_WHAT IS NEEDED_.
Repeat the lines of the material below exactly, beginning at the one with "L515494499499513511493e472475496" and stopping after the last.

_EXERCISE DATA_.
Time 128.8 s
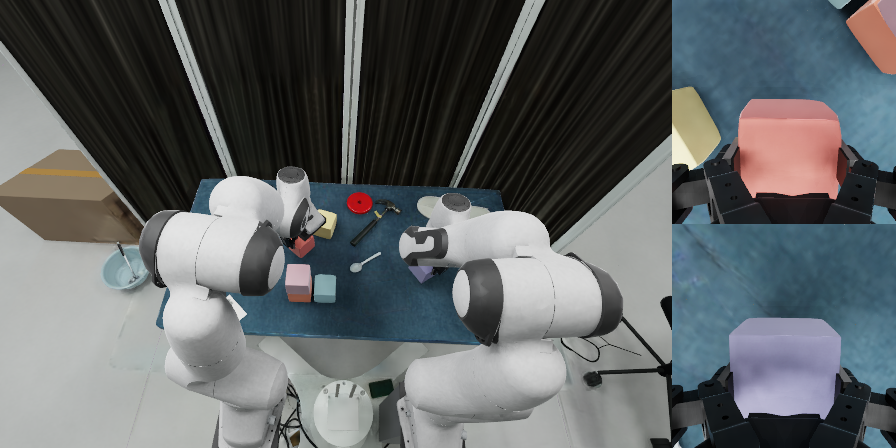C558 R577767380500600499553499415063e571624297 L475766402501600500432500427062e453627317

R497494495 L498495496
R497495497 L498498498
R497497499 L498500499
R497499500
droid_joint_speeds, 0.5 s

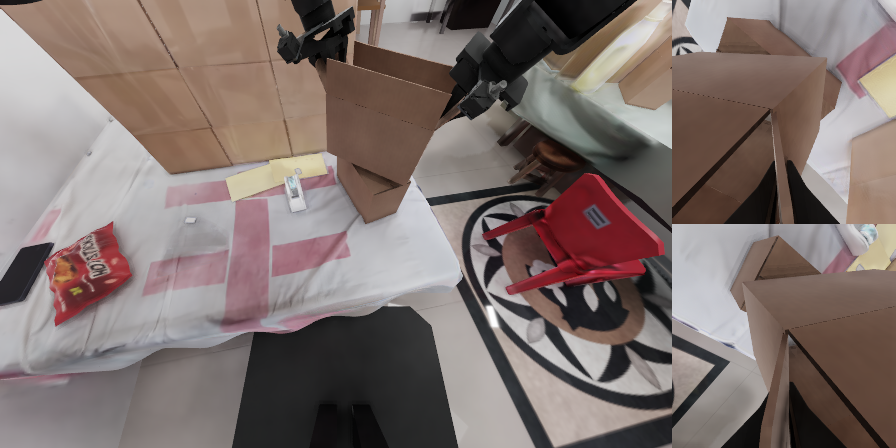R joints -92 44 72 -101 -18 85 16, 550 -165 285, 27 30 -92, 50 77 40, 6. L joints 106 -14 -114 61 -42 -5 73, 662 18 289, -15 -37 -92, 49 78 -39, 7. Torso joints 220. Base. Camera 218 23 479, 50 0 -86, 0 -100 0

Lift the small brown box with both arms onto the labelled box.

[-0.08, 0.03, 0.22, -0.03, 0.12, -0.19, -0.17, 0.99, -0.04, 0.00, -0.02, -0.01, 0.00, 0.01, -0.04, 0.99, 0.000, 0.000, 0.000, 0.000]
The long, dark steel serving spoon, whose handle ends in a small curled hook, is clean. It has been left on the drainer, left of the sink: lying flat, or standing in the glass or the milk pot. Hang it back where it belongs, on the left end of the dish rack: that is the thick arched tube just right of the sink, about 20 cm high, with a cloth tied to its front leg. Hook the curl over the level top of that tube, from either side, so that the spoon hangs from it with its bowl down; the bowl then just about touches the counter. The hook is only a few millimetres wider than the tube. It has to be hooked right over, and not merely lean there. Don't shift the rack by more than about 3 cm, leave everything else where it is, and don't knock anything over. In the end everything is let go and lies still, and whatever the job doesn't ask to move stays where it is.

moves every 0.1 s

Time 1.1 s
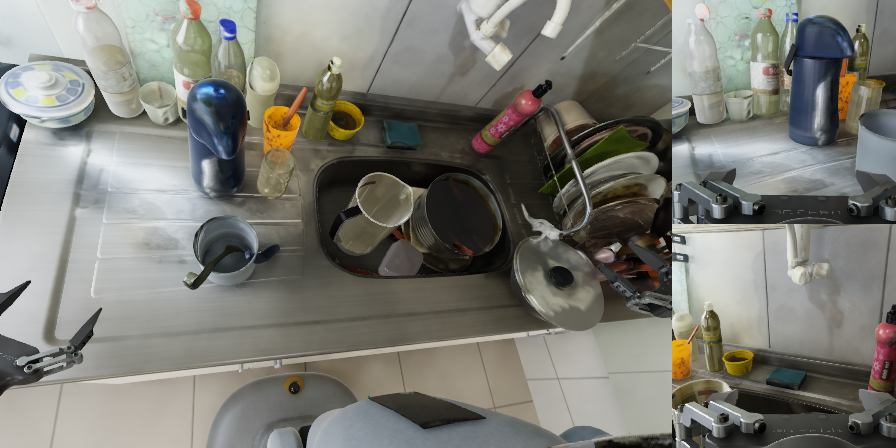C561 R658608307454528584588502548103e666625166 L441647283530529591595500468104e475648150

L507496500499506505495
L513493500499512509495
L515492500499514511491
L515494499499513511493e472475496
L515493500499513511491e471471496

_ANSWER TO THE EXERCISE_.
L515494499499513511493e472475496
L515493500499513511491e471471496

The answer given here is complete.